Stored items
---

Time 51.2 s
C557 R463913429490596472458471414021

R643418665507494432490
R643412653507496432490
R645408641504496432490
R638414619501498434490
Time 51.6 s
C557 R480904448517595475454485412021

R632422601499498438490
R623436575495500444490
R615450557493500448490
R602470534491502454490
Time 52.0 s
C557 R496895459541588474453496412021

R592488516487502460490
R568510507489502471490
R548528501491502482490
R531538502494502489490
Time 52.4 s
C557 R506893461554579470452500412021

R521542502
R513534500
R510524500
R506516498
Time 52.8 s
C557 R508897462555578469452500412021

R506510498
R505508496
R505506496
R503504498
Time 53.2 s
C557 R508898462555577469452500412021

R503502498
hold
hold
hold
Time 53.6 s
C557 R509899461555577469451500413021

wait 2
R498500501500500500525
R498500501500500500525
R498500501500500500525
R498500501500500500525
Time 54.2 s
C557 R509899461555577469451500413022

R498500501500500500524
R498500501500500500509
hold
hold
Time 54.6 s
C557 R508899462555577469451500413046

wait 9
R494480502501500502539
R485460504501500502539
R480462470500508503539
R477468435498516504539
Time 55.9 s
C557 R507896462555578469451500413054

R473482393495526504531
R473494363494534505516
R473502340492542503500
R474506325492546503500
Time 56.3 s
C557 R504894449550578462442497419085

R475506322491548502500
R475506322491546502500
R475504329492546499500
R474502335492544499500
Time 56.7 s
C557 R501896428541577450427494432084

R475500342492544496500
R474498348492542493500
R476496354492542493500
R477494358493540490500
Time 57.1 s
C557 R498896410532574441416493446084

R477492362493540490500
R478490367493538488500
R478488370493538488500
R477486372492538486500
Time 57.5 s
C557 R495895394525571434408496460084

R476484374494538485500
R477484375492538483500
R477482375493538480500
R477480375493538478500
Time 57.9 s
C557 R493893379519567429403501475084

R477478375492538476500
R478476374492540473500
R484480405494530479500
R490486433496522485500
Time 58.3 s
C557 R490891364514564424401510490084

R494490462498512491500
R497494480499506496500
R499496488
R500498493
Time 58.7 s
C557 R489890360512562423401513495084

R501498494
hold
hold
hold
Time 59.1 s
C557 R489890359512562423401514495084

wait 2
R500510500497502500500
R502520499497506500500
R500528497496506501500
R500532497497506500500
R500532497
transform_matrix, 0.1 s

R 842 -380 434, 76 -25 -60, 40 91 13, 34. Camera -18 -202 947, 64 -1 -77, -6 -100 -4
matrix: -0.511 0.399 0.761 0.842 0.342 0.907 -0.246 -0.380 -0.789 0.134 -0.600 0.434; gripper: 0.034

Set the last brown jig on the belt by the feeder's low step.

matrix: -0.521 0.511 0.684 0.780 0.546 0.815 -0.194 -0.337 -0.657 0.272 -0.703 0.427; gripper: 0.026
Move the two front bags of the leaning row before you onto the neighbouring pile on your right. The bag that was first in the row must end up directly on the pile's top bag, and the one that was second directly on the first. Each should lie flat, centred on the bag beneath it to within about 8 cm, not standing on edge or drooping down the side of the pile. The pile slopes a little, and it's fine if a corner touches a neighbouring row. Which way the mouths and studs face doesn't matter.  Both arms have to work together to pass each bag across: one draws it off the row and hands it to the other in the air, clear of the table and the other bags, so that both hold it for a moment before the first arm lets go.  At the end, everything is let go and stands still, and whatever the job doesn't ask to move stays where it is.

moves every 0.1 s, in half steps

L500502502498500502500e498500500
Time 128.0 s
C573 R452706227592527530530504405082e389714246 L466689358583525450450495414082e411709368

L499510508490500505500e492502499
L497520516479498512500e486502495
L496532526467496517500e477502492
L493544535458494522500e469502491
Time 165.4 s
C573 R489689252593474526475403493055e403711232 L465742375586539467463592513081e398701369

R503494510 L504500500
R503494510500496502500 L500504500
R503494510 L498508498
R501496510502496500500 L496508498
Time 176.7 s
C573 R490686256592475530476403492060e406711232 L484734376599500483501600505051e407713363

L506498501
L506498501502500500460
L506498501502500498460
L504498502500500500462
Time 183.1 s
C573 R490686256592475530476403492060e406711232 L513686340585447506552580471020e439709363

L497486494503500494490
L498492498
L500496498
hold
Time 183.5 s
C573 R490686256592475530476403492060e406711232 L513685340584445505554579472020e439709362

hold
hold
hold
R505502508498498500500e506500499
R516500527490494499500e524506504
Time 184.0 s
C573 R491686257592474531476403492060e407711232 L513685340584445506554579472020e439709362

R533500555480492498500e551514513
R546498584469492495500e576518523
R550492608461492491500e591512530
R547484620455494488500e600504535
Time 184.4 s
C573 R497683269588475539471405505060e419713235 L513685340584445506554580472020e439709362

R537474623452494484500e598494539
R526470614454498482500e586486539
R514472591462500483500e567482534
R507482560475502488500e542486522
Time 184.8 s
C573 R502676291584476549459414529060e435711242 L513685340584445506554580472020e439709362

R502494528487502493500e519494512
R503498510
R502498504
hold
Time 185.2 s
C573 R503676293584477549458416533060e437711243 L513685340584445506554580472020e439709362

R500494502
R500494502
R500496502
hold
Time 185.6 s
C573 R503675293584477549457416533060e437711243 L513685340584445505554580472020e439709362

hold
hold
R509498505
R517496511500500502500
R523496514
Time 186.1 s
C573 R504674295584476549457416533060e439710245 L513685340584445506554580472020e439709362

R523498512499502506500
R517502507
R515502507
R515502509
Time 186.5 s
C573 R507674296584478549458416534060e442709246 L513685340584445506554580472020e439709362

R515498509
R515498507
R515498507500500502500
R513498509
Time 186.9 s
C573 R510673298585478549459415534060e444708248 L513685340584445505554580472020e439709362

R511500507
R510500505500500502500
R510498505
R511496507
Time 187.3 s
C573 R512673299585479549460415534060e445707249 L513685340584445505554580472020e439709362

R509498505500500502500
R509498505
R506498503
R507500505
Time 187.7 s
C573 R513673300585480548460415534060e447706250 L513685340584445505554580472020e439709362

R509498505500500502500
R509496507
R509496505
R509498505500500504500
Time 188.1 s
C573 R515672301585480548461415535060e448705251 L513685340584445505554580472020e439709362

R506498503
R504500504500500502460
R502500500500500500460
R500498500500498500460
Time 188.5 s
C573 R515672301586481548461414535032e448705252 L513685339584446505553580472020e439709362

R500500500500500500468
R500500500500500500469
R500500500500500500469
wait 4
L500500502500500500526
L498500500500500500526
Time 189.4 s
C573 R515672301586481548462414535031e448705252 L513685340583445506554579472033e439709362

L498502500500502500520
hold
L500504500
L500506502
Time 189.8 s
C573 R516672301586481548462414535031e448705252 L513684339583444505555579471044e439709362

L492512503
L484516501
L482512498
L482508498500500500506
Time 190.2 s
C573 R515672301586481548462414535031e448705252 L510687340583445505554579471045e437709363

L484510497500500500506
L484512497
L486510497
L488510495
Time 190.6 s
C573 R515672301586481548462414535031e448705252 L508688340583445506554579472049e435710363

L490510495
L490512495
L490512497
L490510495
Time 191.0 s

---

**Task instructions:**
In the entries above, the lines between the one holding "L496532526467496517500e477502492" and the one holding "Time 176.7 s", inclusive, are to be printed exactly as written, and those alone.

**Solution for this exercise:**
L496532526467496517500e477502492
L493544535458494522500e469502491
Time 165.4 s
C573 R489689252593474526475403493055e403711232 L465742375586539467463592513081e398701369

R503494510 L504500500
R503494510500496502500 L500504500
R503494510 L498508498
R501496510502496500500 L496508498
Time 176.7 s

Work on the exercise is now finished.